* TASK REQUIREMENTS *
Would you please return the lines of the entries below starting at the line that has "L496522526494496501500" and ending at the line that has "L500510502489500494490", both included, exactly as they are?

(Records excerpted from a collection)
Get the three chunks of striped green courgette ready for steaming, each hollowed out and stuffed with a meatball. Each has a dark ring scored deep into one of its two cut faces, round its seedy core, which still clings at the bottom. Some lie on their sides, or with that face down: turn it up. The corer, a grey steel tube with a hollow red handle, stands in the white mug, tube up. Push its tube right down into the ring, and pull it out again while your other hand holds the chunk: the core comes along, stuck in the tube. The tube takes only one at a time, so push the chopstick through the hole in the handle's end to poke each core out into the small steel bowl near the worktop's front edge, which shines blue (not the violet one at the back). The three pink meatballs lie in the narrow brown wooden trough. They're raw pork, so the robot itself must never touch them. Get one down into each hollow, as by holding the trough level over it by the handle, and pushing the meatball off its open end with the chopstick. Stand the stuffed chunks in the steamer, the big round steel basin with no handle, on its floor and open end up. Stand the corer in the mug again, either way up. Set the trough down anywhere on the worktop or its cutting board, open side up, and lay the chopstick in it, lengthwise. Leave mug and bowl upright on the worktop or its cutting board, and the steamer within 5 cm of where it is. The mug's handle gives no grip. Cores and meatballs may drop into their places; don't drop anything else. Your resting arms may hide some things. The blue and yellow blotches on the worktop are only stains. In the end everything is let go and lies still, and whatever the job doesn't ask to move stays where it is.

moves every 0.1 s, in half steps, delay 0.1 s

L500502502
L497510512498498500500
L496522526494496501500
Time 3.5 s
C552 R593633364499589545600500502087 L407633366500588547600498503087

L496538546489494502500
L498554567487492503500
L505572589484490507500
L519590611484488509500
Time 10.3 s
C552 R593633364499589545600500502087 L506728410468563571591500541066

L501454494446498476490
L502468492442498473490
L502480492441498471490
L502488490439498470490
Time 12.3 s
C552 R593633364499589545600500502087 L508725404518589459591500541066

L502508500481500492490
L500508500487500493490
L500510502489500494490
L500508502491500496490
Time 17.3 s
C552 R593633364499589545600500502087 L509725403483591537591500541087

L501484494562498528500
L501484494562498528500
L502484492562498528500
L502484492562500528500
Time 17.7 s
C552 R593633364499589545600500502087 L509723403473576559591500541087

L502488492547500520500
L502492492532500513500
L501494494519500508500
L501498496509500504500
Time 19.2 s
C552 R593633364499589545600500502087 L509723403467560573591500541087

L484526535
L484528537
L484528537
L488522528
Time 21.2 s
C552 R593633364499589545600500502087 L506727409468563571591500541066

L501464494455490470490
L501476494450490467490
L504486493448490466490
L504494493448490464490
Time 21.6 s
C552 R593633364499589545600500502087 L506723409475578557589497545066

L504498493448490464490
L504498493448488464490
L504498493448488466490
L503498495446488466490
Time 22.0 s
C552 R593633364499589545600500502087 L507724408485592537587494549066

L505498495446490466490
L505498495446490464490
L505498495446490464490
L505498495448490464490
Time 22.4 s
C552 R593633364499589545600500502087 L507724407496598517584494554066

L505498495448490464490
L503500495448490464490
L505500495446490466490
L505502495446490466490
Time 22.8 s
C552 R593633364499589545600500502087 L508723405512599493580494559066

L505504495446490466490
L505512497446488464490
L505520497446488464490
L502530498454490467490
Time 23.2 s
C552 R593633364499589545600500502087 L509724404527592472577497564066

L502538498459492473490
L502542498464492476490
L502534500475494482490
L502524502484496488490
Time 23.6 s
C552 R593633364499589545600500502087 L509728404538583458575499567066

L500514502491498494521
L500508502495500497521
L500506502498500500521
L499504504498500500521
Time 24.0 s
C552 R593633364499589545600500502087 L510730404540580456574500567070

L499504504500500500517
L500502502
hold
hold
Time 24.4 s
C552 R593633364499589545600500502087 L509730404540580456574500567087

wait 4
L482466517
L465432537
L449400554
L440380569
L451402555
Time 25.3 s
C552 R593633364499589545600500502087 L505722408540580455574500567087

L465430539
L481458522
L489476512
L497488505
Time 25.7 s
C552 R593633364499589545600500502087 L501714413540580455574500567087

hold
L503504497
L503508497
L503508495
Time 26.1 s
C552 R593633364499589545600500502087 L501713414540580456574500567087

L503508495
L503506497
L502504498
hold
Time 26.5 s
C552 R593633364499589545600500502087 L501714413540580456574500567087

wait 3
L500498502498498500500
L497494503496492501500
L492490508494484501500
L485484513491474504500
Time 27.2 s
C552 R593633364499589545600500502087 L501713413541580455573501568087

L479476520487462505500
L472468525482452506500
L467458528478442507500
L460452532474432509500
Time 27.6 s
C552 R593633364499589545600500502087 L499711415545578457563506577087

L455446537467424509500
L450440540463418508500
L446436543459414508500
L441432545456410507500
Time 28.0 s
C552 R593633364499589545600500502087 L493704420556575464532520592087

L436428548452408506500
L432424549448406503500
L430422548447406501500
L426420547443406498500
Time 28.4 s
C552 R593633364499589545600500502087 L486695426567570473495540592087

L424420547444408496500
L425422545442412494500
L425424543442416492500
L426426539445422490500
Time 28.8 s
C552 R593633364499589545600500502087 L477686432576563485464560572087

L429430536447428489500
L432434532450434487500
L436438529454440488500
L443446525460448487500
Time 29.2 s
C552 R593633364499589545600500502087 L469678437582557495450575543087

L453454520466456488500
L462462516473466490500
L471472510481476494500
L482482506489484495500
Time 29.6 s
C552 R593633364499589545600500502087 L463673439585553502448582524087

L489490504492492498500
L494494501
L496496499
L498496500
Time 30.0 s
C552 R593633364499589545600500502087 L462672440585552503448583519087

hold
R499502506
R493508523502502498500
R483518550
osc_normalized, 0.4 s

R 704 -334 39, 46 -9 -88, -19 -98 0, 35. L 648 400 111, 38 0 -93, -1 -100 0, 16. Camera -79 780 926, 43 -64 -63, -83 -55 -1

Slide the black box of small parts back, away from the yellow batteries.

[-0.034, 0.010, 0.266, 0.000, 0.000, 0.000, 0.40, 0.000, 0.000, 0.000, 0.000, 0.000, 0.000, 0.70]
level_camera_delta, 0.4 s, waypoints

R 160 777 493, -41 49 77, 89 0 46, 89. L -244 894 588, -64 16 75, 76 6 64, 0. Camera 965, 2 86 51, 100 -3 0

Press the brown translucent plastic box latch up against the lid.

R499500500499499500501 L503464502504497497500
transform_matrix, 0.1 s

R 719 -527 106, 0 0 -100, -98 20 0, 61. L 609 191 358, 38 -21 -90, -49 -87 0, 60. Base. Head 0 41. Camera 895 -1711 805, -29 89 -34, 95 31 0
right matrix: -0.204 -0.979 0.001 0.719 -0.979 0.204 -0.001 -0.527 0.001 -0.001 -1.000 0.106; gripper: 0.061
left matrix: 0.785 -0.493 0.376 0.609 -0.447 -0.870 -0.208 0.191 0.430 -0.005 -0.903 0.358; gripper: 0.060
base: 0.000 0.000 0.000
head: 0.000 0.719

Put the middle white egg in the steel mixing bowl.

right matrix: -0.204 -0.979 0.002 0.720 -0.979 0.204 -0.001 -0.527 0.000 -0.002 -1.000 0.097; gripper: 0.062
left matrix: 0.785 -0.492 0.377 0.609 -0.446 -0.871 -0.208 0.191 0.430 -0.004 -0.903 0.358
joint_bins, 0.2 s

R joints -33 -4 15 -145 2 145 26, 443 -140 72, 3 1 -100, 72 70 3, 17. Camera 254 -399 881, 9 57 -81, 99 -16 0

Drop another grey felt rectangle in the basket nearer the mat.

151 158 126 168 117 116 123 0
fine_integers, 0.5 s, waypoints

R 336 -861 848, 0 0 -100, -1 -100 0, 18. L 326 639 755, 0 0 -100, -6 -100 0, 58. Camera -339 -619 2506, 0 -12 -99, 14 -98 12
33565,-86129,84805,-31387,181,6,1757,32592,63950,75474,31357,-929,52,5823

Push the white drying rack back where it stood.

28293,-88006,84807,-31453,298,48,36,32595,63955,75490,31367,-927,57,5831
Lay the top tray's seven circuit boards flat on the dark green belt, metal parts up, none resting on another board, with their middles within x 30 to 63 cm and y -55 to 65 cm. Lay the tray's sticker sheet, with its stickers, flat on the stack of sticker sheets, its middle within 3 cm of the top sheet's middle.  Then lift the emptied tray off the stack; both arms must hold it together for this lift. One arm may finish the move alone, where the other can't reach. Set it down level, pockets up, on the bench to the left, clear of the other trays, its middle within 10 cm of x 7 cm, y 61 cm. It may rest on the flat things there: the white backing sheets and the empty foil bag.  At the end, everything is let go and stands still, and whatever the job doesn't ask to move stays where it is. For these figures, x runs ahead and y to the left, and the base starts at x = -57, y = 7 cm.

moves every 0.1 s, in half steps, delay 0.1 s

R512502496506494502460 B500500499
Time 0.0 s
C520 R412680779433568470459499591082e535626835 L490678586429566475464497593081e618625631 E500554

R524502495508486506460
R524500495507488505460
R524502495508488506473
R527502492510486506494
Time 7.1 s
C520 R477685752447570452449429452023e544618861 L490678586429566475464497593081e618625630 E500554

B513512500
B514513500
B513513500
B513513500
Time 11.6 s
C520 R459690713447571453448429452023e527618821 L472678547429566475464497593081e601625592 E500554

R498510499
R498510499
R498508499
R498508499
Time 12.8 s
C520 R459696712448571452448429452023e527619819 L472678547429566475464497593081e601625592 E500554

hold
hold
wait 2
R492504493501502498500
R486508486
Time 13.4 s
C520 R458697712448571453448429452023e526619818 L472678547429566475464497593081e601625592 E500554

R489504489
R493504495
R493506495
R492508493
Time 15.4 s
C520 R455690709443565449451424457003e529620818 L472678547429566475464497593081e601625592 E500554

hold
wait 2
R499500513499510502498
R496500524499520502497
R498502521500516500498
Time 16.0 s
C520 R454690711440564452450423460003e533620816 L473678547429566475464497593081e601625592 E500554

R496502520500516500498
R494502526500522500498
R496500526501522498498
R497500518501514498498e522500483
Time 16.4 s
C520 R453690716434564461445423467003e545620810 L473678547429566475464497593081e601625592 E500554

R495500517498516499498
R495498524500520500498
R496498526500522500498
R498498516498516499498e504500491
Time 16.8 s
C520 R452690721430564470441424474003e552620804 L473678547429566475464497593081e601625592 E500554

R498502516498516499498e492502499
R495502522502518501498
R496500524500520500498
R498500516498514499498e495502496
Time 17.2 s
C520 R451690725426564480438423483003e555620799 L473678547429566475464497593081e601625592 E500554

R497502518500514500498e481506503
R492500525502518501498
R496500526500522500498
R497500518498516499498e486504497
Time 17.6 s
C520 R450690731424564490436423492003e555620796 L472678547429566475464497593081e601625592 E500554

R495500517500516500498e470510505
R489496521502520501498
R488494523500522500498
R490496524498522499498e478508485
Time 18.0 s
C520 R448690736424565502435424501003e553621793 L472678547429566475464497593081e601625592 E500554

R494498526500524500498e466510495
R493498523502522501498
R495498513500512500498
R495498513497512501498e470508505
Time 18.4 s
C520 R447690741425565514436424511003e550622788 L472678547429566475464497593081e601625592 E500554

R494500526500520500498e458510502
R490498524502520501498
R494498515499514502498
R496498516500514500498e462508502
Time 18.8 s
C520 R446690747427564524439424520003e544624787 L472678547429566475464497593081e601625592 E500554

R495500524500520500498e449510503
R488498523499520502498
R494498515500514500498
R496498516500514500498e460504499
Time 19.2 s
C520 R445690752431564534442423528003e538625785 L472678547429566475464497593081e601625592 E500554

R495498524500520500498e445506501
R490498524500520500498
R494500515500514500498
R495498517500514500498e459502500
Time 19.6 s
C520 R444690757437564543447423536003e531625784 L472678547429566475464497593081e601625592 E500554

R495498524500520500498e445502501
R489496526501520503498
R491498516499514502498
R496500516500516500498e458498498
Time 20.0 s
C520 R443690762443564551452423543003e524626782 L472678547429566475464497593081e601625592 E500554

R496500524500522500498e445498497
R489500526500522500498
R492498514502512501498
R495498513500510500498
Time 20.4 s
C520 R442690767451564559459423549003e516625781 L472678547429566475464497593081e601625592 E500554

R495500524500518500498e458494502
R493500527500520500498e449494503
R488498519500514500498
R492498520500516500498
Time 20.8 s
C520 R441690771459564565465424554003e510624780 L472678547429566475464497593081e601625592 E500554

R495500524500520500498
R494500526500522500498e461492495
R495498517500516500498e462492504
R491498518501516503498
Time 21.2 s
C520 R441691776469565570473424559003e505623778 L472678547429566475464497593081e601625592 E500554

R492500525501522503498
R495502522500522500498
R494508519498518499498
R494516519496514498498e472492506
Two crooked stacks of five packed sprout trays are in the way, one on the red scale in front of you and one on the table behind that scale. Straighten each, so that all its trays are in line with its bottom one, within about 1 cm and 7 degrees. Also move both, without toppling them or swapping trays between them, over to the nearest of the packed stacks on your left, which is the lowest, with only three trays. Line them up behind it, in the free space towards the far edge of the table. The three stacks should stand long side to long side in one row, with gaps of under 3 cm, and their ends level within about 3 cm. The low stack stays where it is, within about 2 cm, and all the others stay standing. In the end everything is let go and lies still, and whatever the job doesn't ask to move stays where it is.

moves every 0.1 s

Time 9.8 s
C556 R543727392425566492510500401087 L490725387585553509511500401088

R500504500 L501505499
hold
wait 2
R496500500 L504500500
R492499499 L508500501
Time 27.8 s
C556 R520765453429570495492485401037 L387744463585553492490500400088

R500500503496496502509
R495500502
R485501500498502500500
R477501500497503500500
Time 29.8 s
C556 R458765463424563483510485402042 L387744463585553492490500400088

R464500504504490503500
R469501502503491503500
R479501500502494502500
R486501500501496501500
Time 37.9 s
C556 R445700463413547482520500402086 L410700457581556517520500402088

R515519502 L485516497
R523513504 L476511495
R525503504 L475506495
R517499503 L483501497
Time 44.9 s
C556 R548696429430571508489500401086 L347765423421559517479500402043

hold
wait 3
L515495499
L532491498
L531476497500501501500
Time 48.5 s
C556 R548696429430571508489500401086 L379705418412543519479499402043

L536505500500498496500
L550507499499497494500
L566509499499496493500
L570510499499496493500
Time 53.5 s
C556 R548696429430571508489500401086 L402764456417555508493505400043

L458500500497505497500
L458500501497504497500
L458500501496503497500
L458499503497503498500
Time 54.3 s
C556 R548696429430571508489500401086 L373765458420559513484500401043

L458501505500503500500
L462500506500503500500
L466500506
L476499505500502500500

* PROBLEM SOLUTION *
L496522526494496501500
Time 3.5 s
C552 R593633364499589545600500502087 L407633366500588547600498503087

L496538546489494502500
L498554567487492503500
L505572589484490507500
L519590611484488509500
Time 10.3 s
C552 R593633364499589545600500502087 L506728410468563571591500541066

L501454494446498476490
L502468492442498473490
L502480492441498471490
L502488490439498470490
Time 12.3 s
C552 R593633364499589545600500502087 L508725404518589459591500541066

L502508500481500492490
L500508500487500493490
L500510502489500494490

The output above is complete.